Houjun Liu

Social Network

A Social Network is a scheme for studying the relationships and interactions amongst groups of people.

  • people: \(V\)
  • relationship: \(E\)
  • system: a network \(G(V,E)\)

Importantly, the “labels” of \(E\) often do not matter as we frequently want to study only the graphical structure of the Social Network.

degree (node)

The degree of a node is the number of edges that are touching that node (whether in or out, or undirected).

The in-degree and out-degree are the number of edges touching that node (going in or out) respectively.

degree of node

many nodes on the internet have fairly low degree, whereas some hubs have very high degree.
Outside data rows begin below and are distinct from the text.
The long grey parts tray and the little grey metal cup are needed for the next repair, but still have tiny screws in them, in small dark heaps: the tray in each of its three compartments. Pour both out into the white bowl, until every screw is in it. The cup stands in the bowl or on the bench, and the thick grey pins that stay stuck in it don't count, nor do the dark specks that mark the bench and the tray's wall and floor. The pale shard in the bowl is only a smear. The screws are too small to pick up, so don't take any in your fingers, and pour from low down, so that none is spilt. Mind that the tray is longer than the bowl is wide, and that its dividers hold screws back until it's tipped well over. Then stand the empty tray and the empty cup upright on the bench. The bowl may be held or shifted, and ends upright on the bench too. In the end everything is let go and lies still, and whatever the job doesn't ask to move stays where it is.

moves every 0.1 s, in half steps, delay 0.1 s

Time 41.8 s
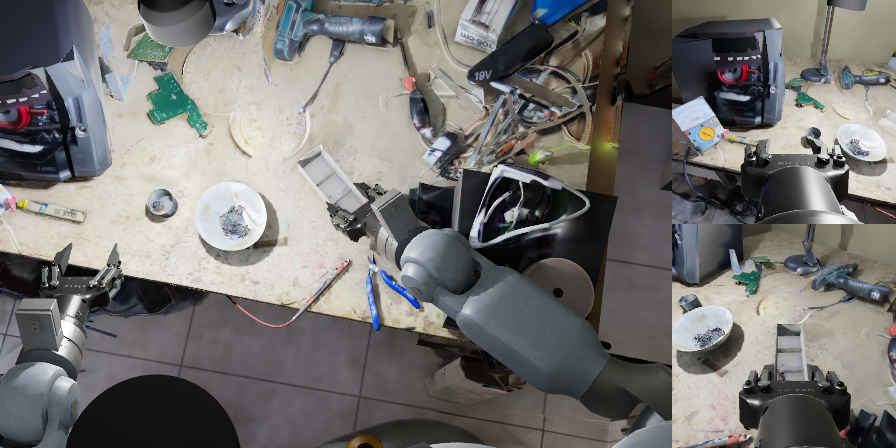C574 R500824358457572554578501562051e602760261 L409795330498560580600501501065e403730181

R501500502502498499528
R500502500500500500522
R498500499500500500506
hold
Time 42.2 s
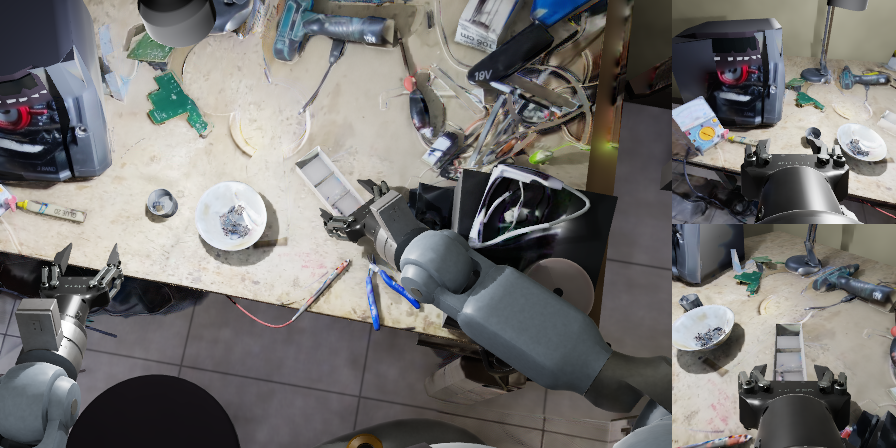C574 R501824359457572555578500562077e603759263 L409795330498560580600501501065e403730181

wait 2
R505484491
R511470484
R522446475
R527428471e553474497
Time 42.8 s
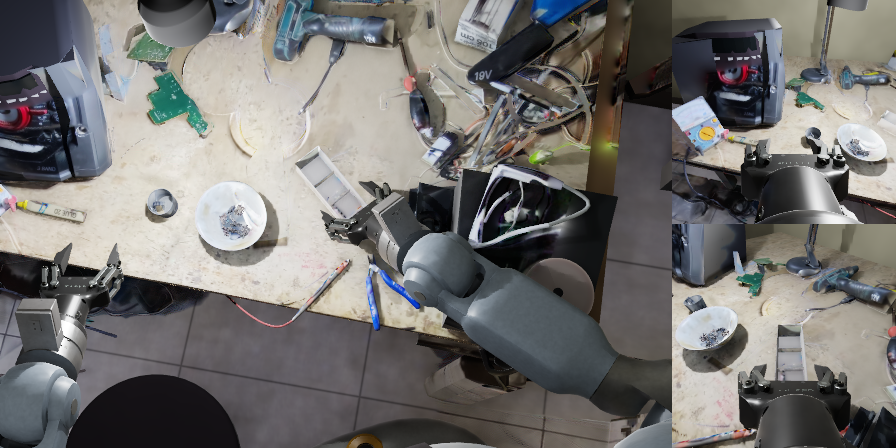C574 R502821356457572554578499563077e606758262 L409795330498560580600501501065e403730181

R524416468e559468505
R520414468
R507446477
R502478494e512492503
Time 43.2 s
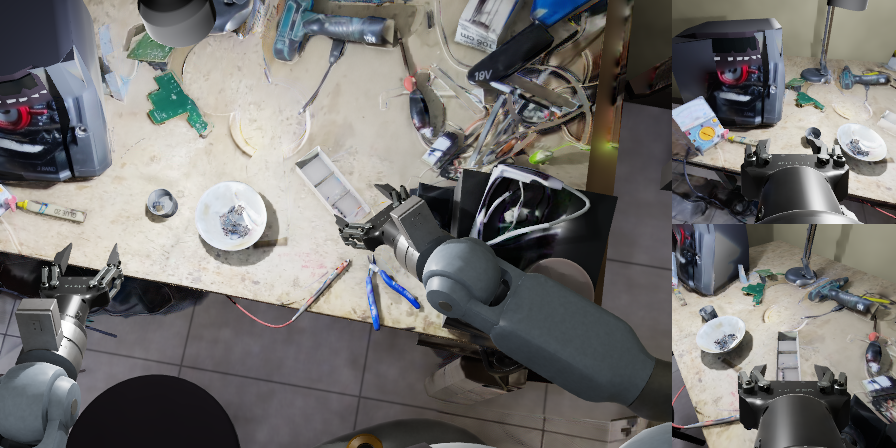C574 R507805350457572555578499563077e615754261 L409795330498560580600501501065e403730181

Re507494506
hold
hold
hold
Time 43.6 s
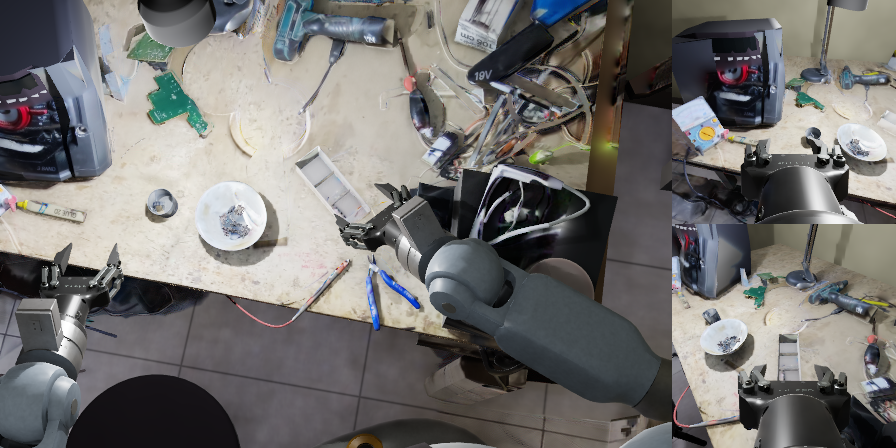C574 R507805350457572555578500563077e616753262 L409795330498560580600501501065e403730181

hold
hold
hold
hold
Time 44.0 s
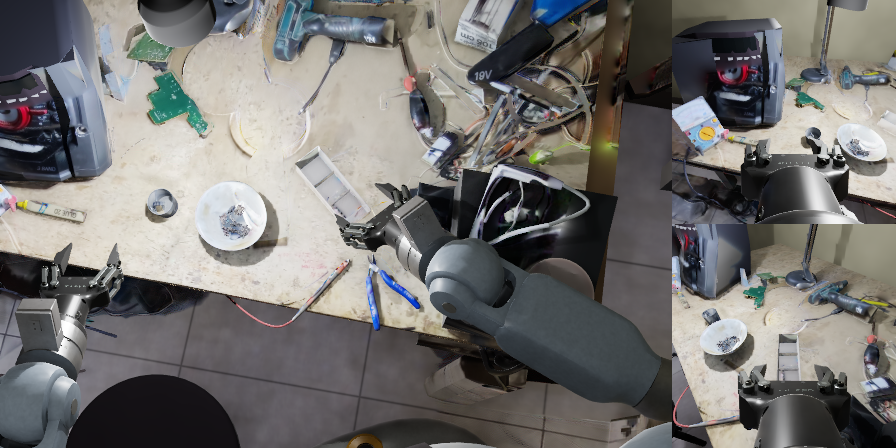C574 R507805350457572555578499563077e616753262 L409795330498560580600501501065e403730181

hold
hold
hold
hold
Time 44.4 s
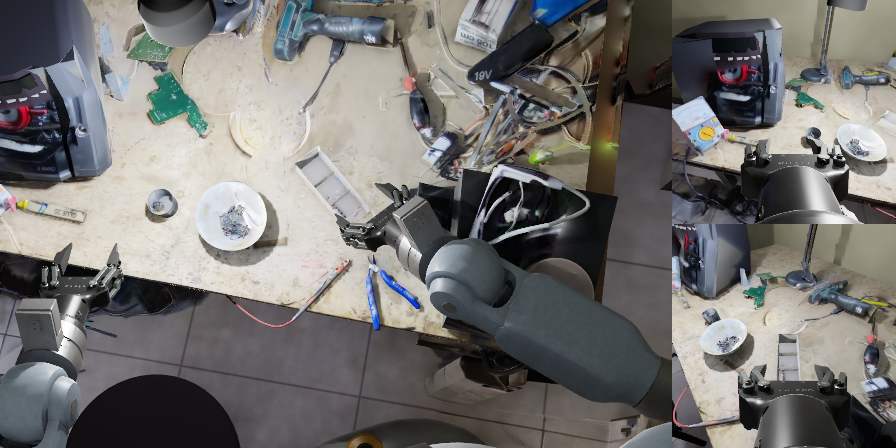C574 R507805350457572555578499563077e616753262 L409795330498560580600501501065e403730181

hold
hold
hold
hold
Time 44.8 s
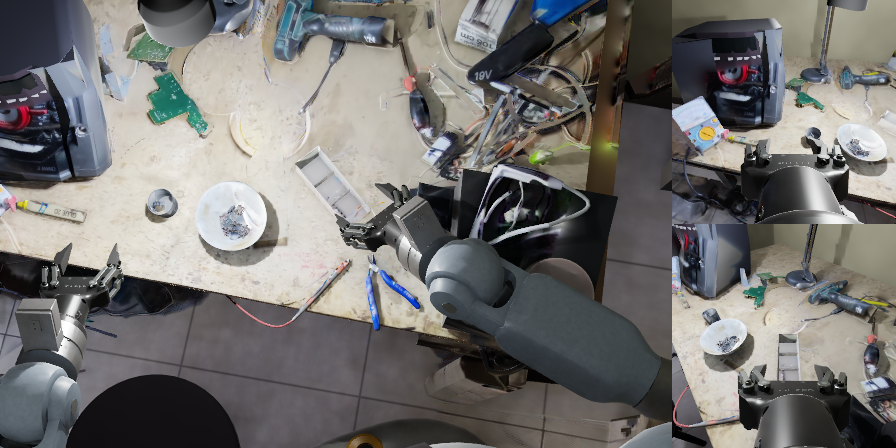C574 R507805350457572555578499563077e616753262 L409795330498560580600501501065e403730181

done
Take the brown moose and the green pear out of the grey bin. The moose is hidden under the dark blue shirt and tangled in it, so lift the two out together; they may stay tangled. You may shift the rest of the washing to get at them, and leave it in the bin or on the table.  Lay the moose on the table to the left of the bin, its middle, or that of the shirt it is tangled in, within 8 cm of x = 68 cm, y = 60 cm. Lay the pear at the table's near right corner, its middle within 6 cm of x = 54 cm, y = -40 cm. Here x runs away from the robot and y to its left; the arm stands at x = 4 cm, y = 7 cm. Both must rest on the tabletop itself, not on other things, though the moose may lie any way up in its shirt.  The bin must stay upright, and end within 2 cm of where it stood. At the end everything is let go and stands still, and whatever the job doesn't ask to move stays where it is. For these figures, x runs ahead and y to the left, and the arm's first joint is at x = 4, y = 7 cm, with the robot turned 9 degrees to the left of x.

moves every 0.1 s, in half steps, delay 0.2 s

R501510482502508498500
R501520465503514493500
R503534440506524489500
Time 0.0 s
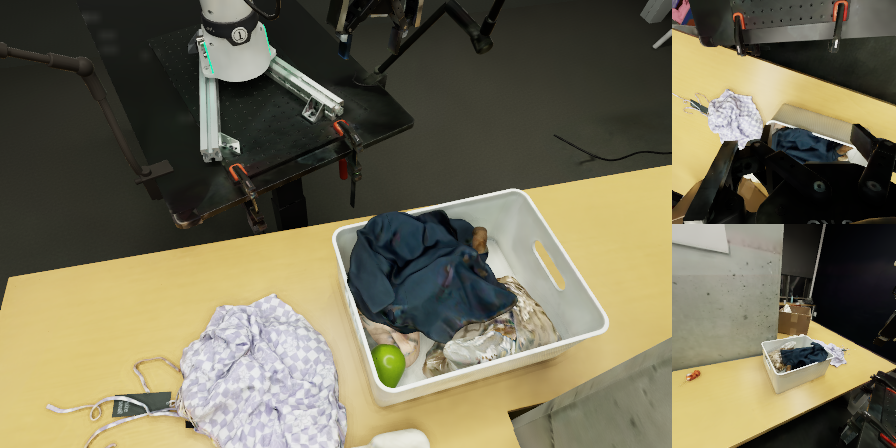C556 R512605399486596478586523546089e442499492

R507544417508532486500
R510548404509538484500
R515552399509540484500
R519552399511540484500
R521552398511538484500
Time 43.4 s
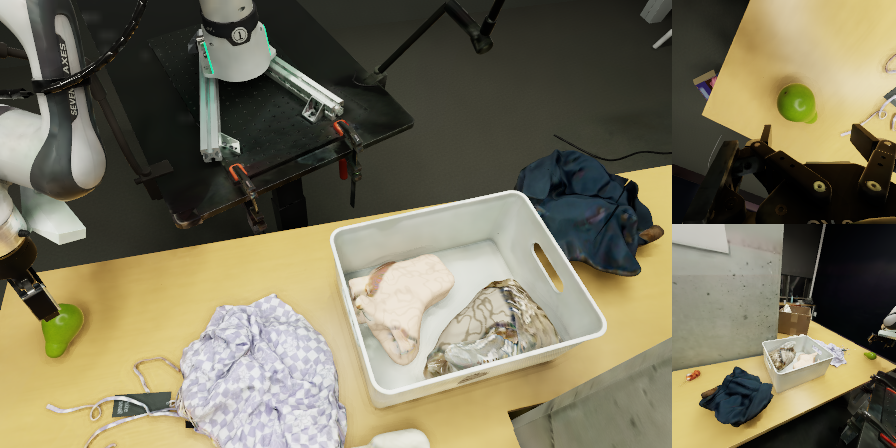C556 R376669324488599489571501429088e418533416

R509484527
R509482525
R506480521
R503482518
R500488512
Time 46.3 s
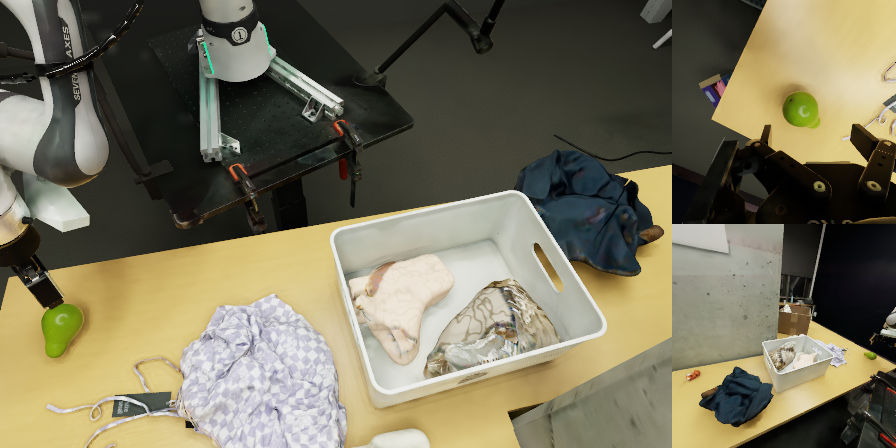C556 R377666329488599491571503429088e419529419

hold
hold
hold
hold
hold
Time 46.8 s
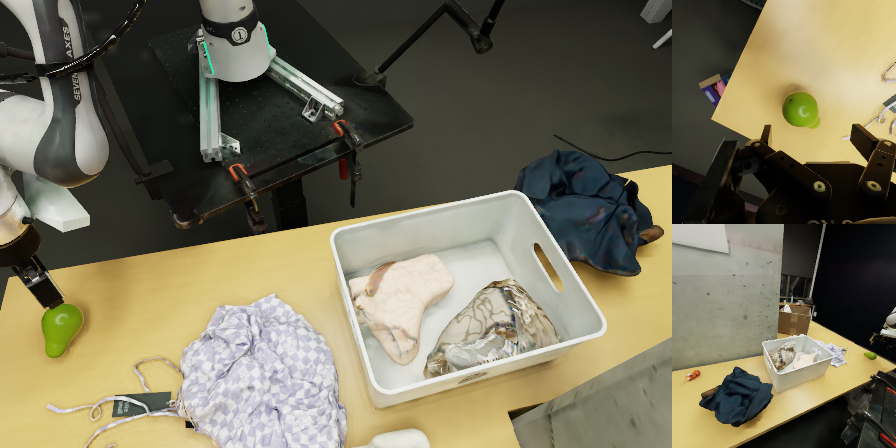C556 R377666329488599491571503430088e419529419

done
Consider a function \(P(k)\), representing the number of nodes with degree \(k\). This follows a power law:

\begin{equation} P(k) \propto k^{-a} \end{equation}

meaning:

\begin{equation} P(k) = ck^{-a} \end{equation}

whereby as degree increases, the percentage of nodes with that number of degree drops of exponentially.

A power law distribution is log-log linear, and is “scale free”: meaning no matter how the input \(x\) is scaled its simply resulting in a multiplicative constant under the output: shape does NOT change.

Zipf’s Law

\begin{equation} freq(w_{r}) \prop \frac{1}{r^{\beta}} \end{equation}

where \(\beta\) is close to \(1\) and \(w_{r}\) is the r-th most frequent word.

betweenness

the betweenness of a target node is calculated as: for all pairs of nodes on the graph that is not our target node, what’s the ratio between the number of shortest paths between the two nodes and the number that goes through \(j\).

Formally:

for some node \(j\) for which we want to calculate betweenness, and \(s_{ik}(j)\) being the number of shortest paths between \(i\) and \(k\) that goes through \(j\) and \(s_{ik}\) being the number of shortest paths there are in general, we have:

\begin{equation} b_{j} = \frac{\sum_{i=1}^{n} \sum_{k=1}^{n} s_{ik}(j)}{\sum_{i=1}^{n} \sum_{k=1}^{n} s_{ik}} \end{equation}

where \(i \neq j \neq k\)

Recall that with directed graphs we may need to double count.

clustering coefficient

for some node \(A\), the clustering coefficient measures the percentage of nodes directly adjacent to \(A\) which are also directly adjacent with each other.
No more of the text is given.